The importance of the written diaries of the women of the anglophone community, who visited Macau of the nineteenth-century, was one of the topics of the International Conference on Memorialist Discourses and the Building of History being held from October 25 until today at the University of Macau (UM).
On the topic Rogério Puga, a scholar from the New University of Lisbon with an extensive history of work on the anglophone presence in the region, addressed the importance of such written documents in obtaining a “more clear picture” of what Macau was like during that era.
In a presentation focused mostly on the journal of Caroline H. Butler Laing (1837), Puga highlighted the importance of Laing’s journal and other records from the English speaking community. He said that those records were mostly written by women that had travelled to accompany their husbands (businessmen) or for health reasons. Since it was not possible for women to enter China in those days, they established their homes in Macau, often bringing along children.
Puga said that “females have a different look over things than males and they were spending much time in the city mostly alone and without means of communicating to others,” which often led them to pay attention to many things that others would not notice and write about these everyday occurrences in their journals that they would then send back home to the family members.
On another important point, Puga mentioned, “these women were mostly American, New Yorkers or Boston residents and Protestants what led often to the descriptions of any events in the city as ‘exotic’; either these were Portuguese-catholic processions or Chinese cultural events.”

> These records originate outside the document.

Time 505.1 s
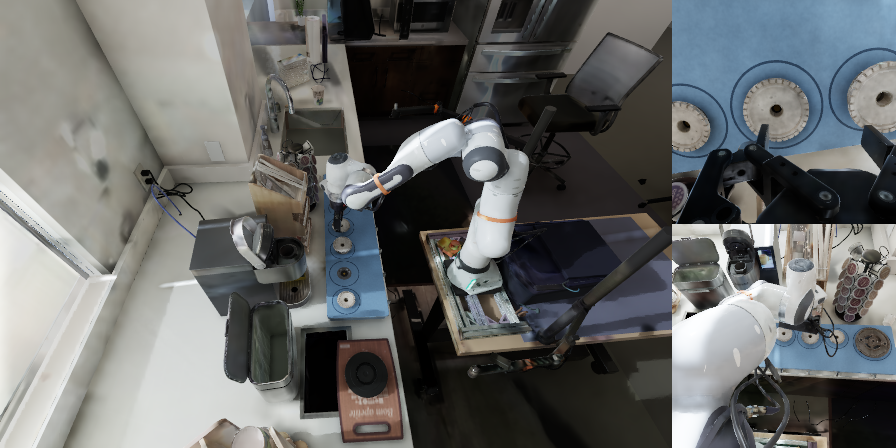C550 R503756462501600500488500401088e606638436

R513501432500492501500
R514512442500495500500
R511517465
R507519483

According to the scholar’s research these “travelling women” also had the clear notion that they were pioneers of world travel. That fact also contributed to their motivation to keep writing their journals and sending them back to be read by their families but also by other people who had access to these reports of what China and especially Macau would look like.
“These women, contrary to what was originally thought, were not housewives. They were very active and while the husbands were away in mainland for some periods of time, they were the companies’ only representatives and would handle all the business,” Puga mentioned.
In the particular case of Caroline Laing, her journal becomes a particularly special document due to its last section and the way that she acknowledges that “she doesn’t know China because her contacts were limited to only a few people” and especially because she decided to write complete descriptions of what it was like to live in Macau during a typical day of her life. She added a large number of details that led the researchers to find fact that would not have been possible to discover in any other way, for example, many aspects related to the cultural life and the fact that operas, concerts and theatre performances were held, as well as the establishment of a library and a museum in the third decade of the 1800’s.
“[These are] things that were never present in any Portuguese written documents,” he concluded.
New generation of bilingual researchers should ‘unveil’ local history
In response to an open question from a member of the audience during the discussion session under the topic of the “Memories of old Macau,” the panel of scholars and conference speakers avidly supported locals taking a stronger interest in Macanese history.
Mario Lugarinho, Marta Pinto and Rogério Puga agreed that the new generation of university students and researchers, and especially the ones who can read and speak in Chinese and Portuguese languages “have the important task to discover more about the history of the territory in its different perspectives.”
The question from the audience was focused on the fact that generally in research and tertiary studies, historical facts are always addressed in a “colonialist” perspective or from a perspective of a “passers-by”, and are often missing a “local perspective” about how the locals would have seen the same events.
The debate occurred during the discussion panel of Session 5 of the International Conference on Memorialist Discourses and the Building of History held yesterday afternoon at the University of Macau.
During the session, Lugarinho addressed the history topics: the 1848 murder of Ferreira do Amaral, Portuguese governor of the territory , based on new perspectives and namely the point of view of the killer in “Assassin” (2015) by Joe Tang and a biographical work by Lia Ferreira do Amaral, her ancestor, published in 1942.
Previously on the session, Pinto had spoken about the work of Wenceslau de Moraes and the Memories of the place, which uses the place commonly known as “Camoes Cave” to express feelings and thoughts on the territory and on his perspective of China in a broader sense.
Rogério Puga presented a paper on the importance of Diary Writing as a Performative Process for the Construction of Personal and Collective Memories based on the journal of Caroline H Butler Laing (1837) that details her life in Macau during the years of 1836 and 1837.